(no subject)

Nov 21, 2006 15:37

Thanksgiving is in two days.
This year has flown by i mean in 2 months i'll have been in NY for one year.
And this leads me to think back on everything i was and everything i have become.

Am i happy with my transformation?
Eh. Im happy im not as dependent on the partying and booze and drugs.
But i'm not happy with myself emotionally.
MAybe actually having a bf has broken down my barriers but i dont feel as strong anymore.
I cry a lot. About stupid stuff.
When i lived in NC and was who i was i didnt give a shit about anything.
Though that might have been because i was too fucked up to care.

My weight has been a big issue for me.
I just cant stop eating. Though somehow ive managed to stay at a pretty ok weight...
ok who am i kidding i hate my body. I weigh less ( about 15 pounds less) than i did when i moved back. and i LOOK fatter and i feel fatter. I'm carrying it in all the wrong places.

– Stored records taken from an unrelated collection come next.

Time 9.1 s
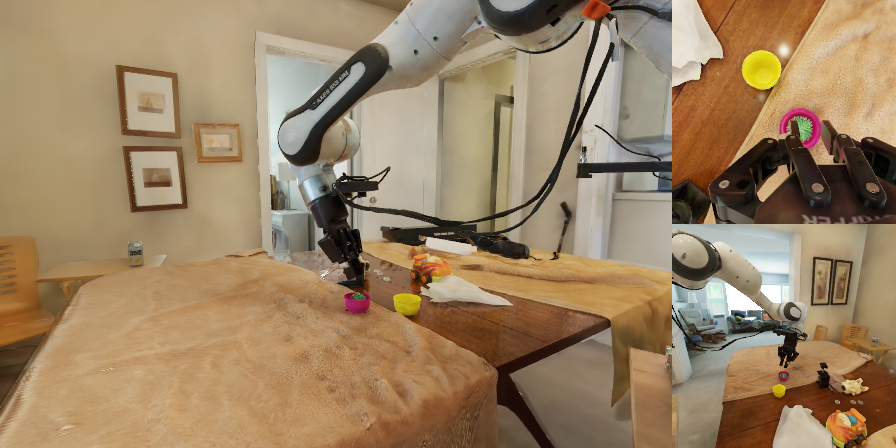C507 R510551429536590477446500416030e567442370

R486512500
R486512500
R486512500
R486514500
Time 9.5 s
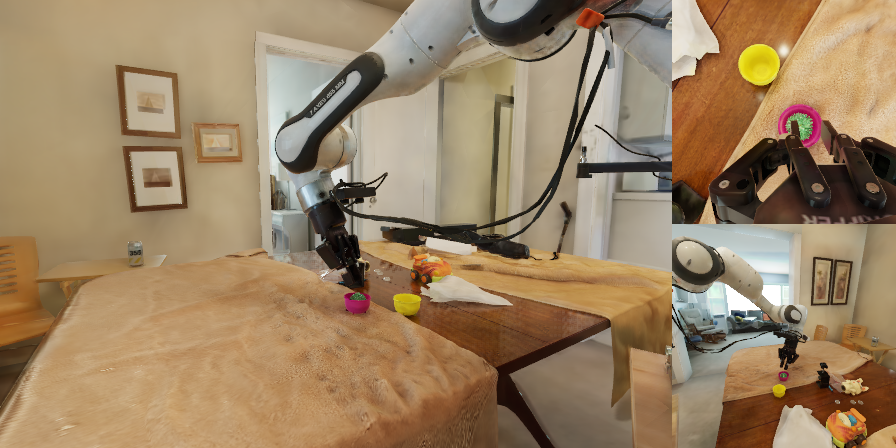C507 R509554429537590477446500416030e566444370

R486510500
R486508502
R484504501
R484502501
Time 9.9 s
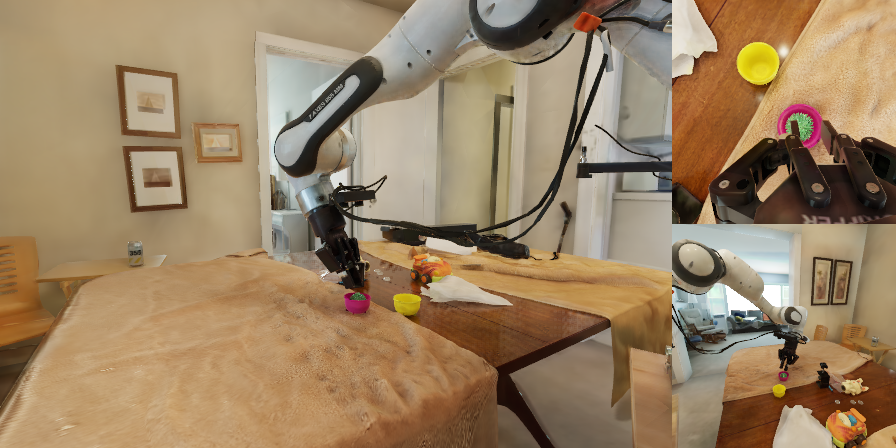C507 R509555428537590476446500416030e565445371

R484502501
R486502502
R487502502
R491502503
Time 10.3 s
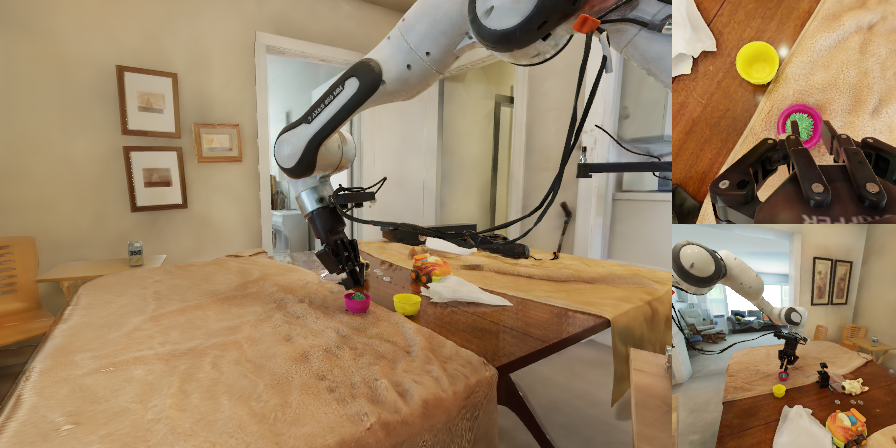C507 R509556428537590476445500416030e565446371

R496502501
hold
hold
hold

My dad thought it was beer /liquor weight but really i barely drink.
I want to lose 50 pounds. And you know if i could actually stick to a diet plan it would happen.
I NEED TO STICK TO ATKINS. And before i hear peple say how bad Atkins is...it's the only way my body loses the fat.i Still eat... and i eat a lot.
But i cant work out. I just have no motivation to do it.
I cant breath ( thanks addiction).
I get so tired and SO bored.
I'm taking Raquetball next semester.

Hopefully that helps out a lot.I think it will.

Chris bought a Wii.
He was the first in line for one.
Its beautiful.
I would like a wii and a Xbox 360 for christmas.
Though i'd like a 360 more.
I'd also like a slew of movies and cds .
Posters and new clothes.
Gift cards. And books.

Net flicks membership!?

I just want to be happy. And not so cold.
I mean i am happy just not about physical/material things

Id also like more friends. People that actually talk to me please.